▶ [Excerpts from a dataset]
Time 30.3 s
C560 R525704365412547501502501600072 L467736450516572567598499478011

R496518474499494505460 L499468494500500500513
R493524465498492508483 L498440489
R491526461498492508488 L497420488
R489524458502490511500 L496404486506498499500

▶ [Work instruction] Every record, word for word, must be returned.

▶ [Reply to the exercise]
Time 30.3 s
C560 R525704365412547501502501600072 L467736450516572567598499478011

R496518474499494505460 L499468494500500500513
R493524465498492508483 L498440489
R491526461498492508488 L497420488
R489524458502490511500 L496404486506498499500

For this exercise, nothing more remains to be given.